There are some who see a potential solution to many of California’s water problems in the form of the Twin Tunnels, a massive undertaking reminiscent of the muscular reclamation projects of yesteryear. The tunnels—30 feet across and 40 miles long—would divert massive amounts of Sacramento River water under and around the delta. Proponents of the project (formally known as the Bay Delta Conservation Plan) argue that the tunnels would reduce the effects of earthquakes and floods, offer protection for habitats and fisheries, and guard against saltwater incursions into the drinking supply, given the near inevitability of sea level rise. Opponents say that the environmental protections are inadequate, that the $15.5 billion price tag is too high, and that the project would simply legitimize and reinforce unsustainable agricultural practices.

“[The tunnels] are the best option I see out there for improving the system in terms of both water-supply reliability and environmental quality,” says Sunding. “The current system isn’t working. Not for fish and not for water users.” But a project of this size is staggeringly complex: The initial environmental impact report ran to 22,000 pages and listed 750 potential impacts. And even with all that study, much disagreement remains. Some environmentalists worry about the effect on fish habitats, but others suggest that more tunnels in more places would offer greater opportunities to manage water flow around the needs of endangered species, such as the delta smelt.

“Most stakeholders agree that the delta’s current course of action is not sustainable.” — David Sunding.
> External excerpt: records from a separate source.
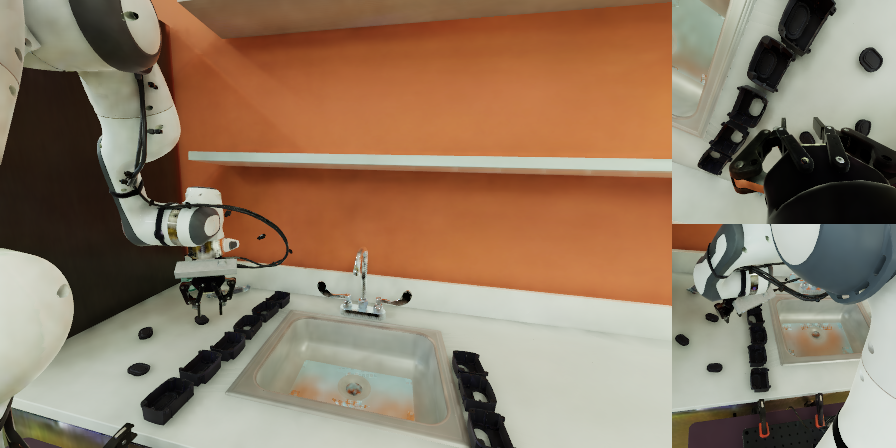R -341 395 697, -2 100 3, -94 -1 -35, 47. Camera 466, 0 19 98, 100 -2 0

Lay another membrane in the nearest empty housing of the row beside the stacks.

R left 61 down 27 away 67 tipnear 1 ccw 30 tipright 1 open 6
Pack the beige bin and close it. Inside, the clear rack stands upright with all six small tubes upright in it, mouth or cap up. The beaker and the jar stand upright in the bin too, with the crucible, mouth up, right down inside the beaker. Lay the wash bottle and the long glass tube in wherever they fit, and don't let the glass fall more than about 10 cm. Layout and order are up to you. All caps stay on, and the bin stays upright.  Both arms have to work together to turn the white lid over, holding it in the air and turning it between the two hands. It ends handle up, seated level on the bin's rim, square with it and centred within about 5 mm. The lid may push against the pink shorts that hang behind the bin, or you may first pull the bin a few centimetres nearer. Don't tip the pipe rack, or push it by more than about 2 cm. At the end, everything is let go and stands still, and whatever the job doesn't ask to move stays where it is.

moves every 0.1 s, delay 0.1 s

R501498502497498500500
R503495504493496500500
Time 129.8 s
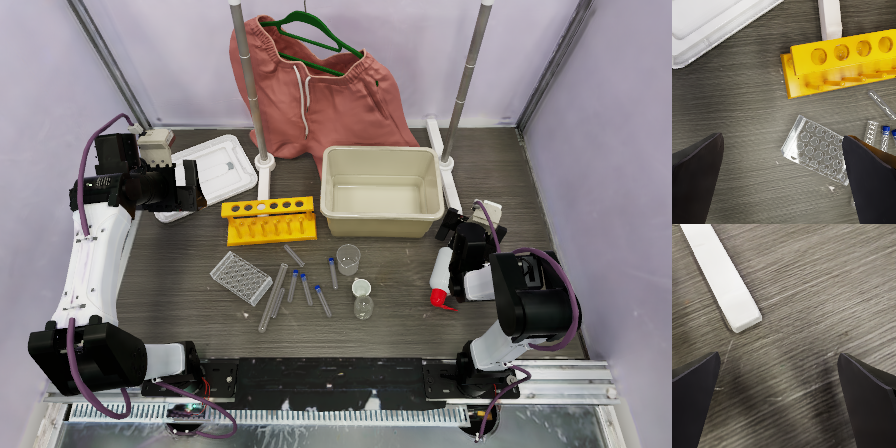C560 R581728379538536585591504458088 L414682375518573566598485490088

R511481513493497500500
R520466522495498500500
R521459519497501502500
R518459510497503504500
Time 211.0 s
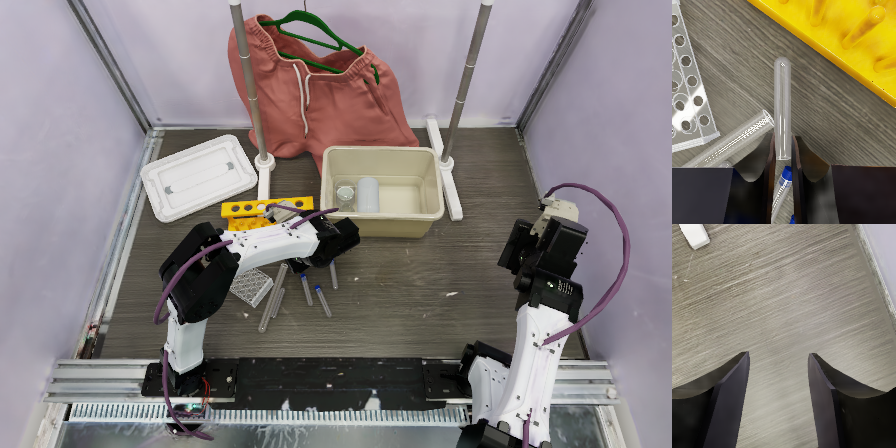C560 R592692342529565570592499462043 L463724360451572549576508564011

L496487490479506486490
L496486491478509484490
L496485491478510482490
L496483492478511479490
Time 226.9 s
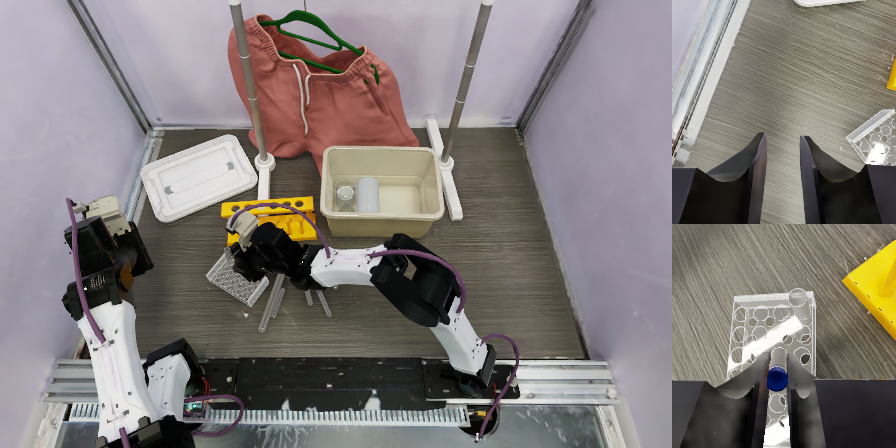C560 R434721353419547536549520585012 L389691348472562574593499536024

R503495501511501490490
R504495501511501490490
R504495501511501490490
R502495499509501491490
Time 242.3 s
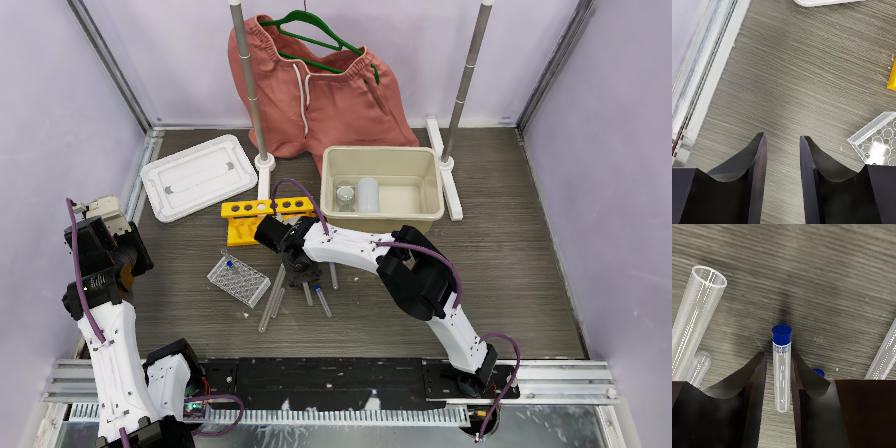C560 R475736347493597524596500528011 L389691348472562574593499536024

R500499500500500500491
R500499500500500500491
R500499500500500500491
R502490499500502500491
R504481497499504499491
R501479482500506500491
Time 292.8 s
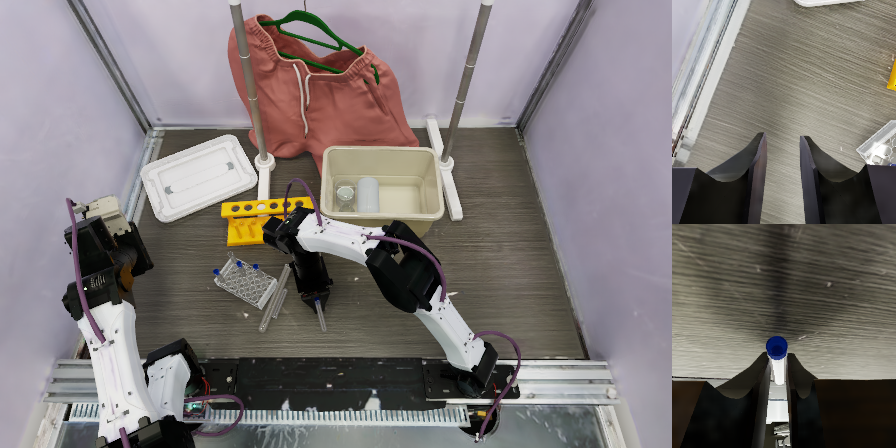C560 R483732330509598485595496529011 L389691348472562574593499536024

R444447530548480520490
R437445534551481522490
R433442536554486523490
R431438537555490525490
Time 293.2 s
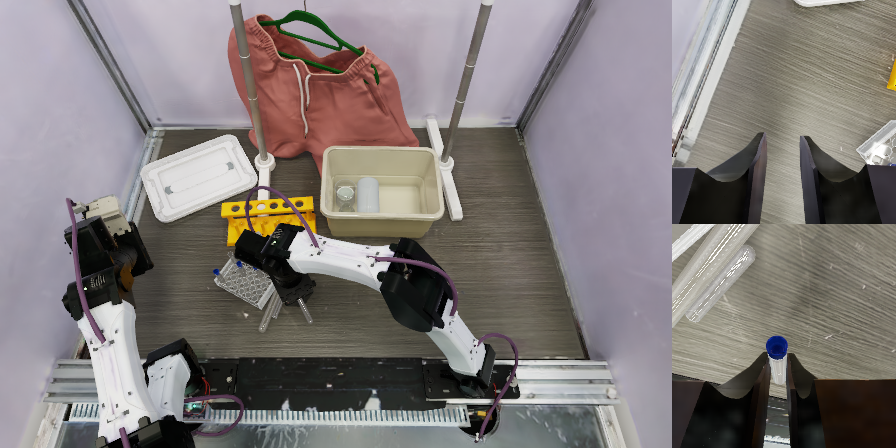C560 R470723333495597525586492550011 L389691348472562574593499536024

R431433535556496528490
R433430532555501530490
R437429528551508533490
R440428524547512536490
PHOTO: Jim Block

Sunding is cautiously optimistic about the tunnels, based on work he’s done to help the California Department of Water Resources model the economic ramifications of the project. “Ultimately, the benefits and the costs depend on what the operating criteria are and what the water deliveries are,” he says. “But the cost-to-benefit ratio looks favorable.”

Correcting Previous Corrections

Norgaard, on the other hand—also an economist with extensive experience in the delta—thinks that engineering solutions and financial analyses might engage the problem too narrowly. “We’re now trying to correct the outcomes that were the unexpected consequences of all the corrections we made earlier,” he says. “Change is happening. And the idea that we can keep restoring things to the way they were in the past, well, that’s just not the nature of the world we’re in anymore.”

No matter what happens in the future, water is forever going to present as many problems as opportunities. There’s always too little of it, too much of it, or just the right amount…but in all the wrong places. Still, while the Golden State seems to have more than its share of water woes, many potential solutions are well within sight. “Water doesn’t have to be a limiting factor for California,” says Sunding. “But it could be if we blow it.”

Preserving the Integrity of Research

“If you go back 10 years, everything was done as combat science,” says Vincent Resh, a Delta Independent Science Board (DISB) member. “Everybody had their own expert, and nothing ever got resolved.” “Delta science is conducted with about 100 different agencies,” says Richard Norgaard, the board’s first chair. “How do we get all that knowledge to come together and make rational decisions? Who has a brain 10 times the size of Einstein’s to fit it all together?”

The 2009 Delta Reform Act changed the dynamics by forming the Delta Stewardship Council (DSC) and mandating that the DSC develop a Delta Plan. The DISB argued that the Delta Plan should have a Delta Science Plan which has now been developed under the leadership of the Delta Science Program staff and with the cooperation of the many agencies doing delta research.

“Things seem to be changing for the better,” says Stephanie Fong, the acting science program manager for the State and Federal Contractors Water Agency. “The DISB represents the independence of the science necessary in a very political delta climate. Having a board that’s separate from the various interest groups is absolutely invaluable.”